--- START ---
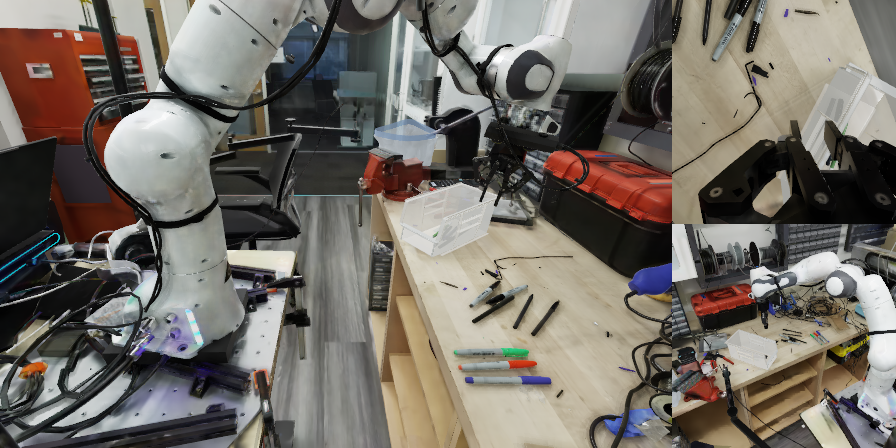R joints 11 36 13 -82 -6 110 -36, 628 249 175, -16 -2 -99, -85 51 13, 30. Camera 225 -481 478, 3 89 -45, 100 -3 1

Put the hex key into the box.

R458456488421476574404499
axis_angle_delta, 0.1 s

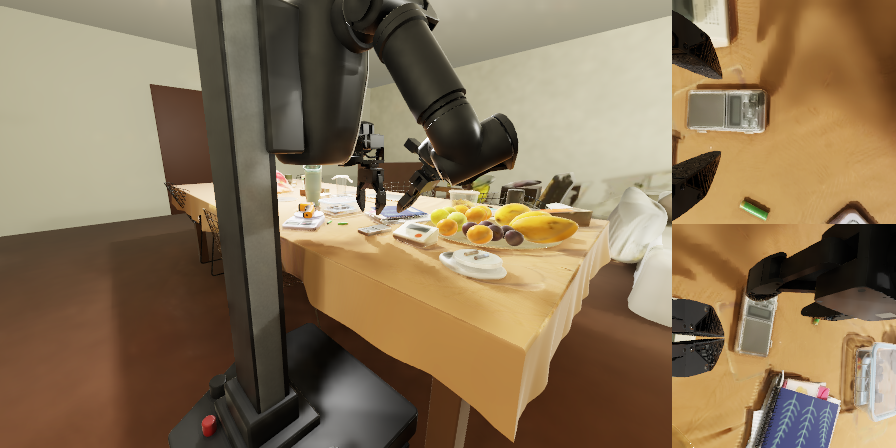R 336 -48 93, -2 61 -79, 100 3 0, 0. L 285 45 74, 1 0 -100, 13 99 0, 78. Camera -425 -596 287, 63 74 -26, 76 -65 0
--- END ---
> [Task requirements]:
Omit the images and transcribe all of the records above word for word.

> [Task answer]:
R joints 11 36 13 -82 -6 110 -36, 628 249 175, -16 -2 -99, -85 51 13, 30. Camera 225 -481 478, 3 89 -45, 100 -3 1

Put the hex key into the box.

R458456488421476574404499
axis_angle_delta, 0.1 s

R 336 -48 93, -2 61 -79, 100 3 0, 0. L 285 45 74, 1 0 -100, 13 99 0, 78. Camera -425 -596 287, 63 74 -26, 76 -65 0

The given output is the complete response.